И вот, пока мы его дожидались, к нам с Ленглом подошёл морпех и спросил, не хотим ли мы посмотреть его фотографии. Для морпехов Ленгл был своим парнем, он походил на звезду студенческого баскетбола: два метра ростом, очень молод (на самом деле ему было тридцать лет), молодой человек из Невады, который превратил имидж славного парня в ценное профессиональное качество. Фотографии лежали в альбомчике с обложкой из искусственной кожи, и, судя по выражению лица морпеха, склонившегося над нами с улыбкой предвкушения на лице и перелистывавшего прозрачные страницы, они были из дорогих его сердцу вещей. (Он добавил ещё, что у него есть несколько «сувениров номер один», но больше ничего о них не сказал, и нам оставалось только догадываться). Во Вьетнаме были сотни таких альбомов, тысячи, и казалось, что во всех лежат одни и те же снимки: всенепременнейшая фотка с зажигалкой («Жжём хибары и валим отсюда»); фотка с отрубленной головой, которая нередко лежала на груди покойника или была в руках улыбающегося морпеха, или фотка с кучей голов, уложенных в ряд, при этом во рту у каждой была сигарета, а глаза были открыты («Они типа смотрят на тебя, понял, страшно так»); человек, подозреваемый в причастности к Вьетконгу, который тащится по пыльной земле, привязанный к вездеходу или подвешенный за ноги к дереву на какой-то поляне в джунглях; очень молодые убитые с АК-47 в руках («Сколько, по вашему, этому пареньку? — спрашивали обычно бойцы. — «Двенадцать, тринадцать? С гуками не разберёшь»); изображение морпеха, держащего ухо или пару ушей, или, как в случае с одним парнем, которого я встретил возле Плейку, целое ожерелье из ушей, «бусы братской любви» — так назвал их владелец, а сейчас мы смотрели на фотографию убитой вьетконговки, лежащей без одежды с окоченевшими ногами, задранными вверх.

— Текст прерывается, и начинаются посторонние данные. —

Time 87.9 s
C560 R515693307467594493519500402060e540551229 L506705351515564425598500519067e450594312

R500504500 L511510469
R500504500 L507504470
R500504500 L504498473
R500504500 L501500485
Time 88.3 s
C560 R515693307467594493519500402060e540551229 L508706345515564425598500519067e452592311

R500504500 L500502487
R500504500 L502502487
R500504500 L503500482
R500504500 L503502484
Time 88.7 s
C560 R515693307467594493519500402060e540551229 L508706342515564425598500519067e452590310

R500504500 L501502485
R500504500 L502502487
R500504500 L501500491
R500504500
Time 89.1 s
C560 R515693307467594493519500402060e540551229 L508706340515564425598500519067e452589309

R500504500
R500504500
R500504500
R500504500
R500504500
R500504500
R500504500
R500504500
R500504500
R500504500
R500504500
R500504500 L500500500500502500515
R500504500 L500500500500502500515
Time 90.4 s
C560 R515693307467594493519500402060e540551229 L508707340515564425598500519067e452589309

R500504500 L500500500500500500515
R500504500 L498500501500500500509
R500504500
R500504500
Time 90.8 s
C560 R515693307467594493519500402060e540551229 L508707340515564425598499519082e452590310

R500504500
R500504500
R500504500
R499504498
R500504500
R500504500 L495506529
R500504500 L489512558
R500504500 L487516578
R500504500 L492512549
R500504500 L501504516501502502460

«Отбумбумилась мама-сан», — произнёс морпех обычную, затёртую фразу, которую можно было услышать всякий раз об убитом женского пола. Фраза была настолько традиционной, что он, по-моему, даже не понял, что произнёс эти слова.
— Ты это нарочно, — сказал Ленгл.
— Да как я мог? — со смехом ответил морпех.

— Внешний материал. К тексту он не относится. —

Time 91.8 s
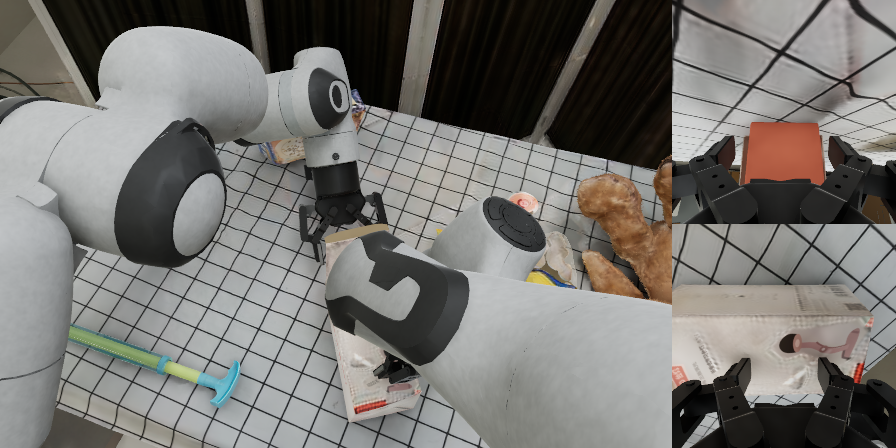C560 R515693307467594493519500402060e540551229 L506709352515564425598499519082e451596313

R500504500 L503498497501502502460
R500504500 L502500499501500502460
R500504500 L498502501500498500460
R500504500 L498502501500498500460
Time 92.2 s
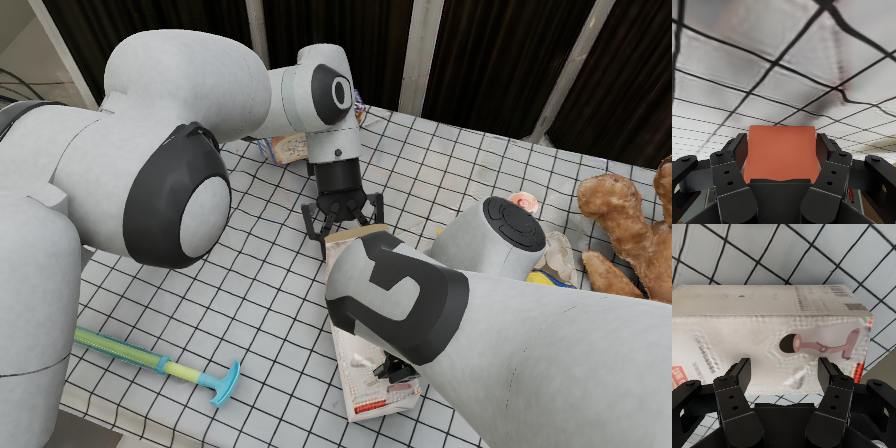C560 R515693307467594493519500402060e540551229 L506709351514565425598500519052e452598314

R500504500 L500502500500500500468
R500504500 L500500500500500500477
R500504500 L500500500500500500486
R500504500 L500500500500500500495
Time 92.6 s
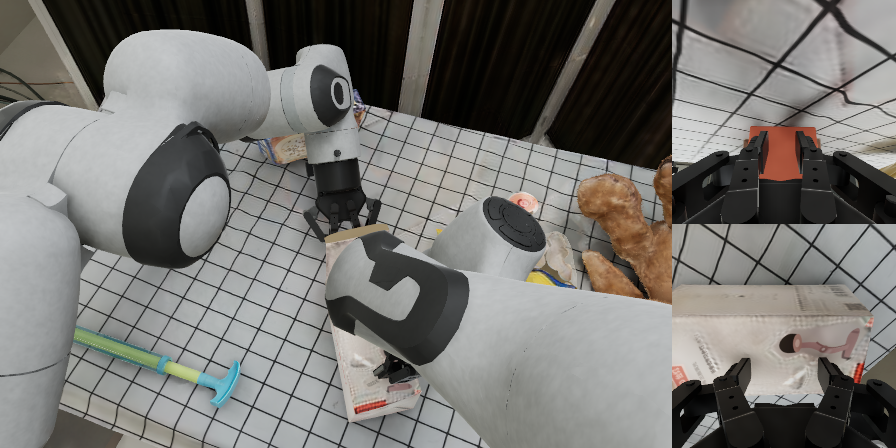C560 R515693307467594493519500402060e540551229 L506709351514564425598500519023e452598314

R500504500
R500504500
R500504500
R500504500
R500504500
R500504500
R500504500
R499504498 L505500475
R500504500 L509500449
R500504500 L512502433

— Да ладно тебе, шельмец. Хочешь сказать, она так и лежала?
— Ну, один парень её так разложил, прикольно так, потому что его в тот же день убило. Нет, вы только гляньте на эту сучку — прям пополам разрезало!
— Красотка, — сказал Джон. — Просто чудо.

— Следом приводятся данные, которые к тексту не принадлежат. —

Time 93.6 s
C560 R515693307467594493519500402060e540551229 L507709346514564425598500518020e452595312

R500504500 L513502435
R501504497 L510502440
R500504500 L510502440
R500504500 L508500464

— Я тут думаю — может, послать эти фотки в «Старс энд страйпс»? Как думаете, они возьмут?
«Ну...» И тут мы расхохотались, не в силах удержаться. Половина бойцов во Вьетнаме таскала в вещмешках подобные штуки, причём фотографиями боевые сувениры не ограничивались, но снимки, по крайней мере, не воняли. Однажды я беседовал с морпехом, который сделал много снимков после операции на реке Кыавьет, а потом, когда уже приближался конец его службы, он занервничал и отнёс фотографии капеллану. Но капеллан сказал ему только, что этот грех ему прощает и забрал фотографии, упрятав их в ящик своего стола.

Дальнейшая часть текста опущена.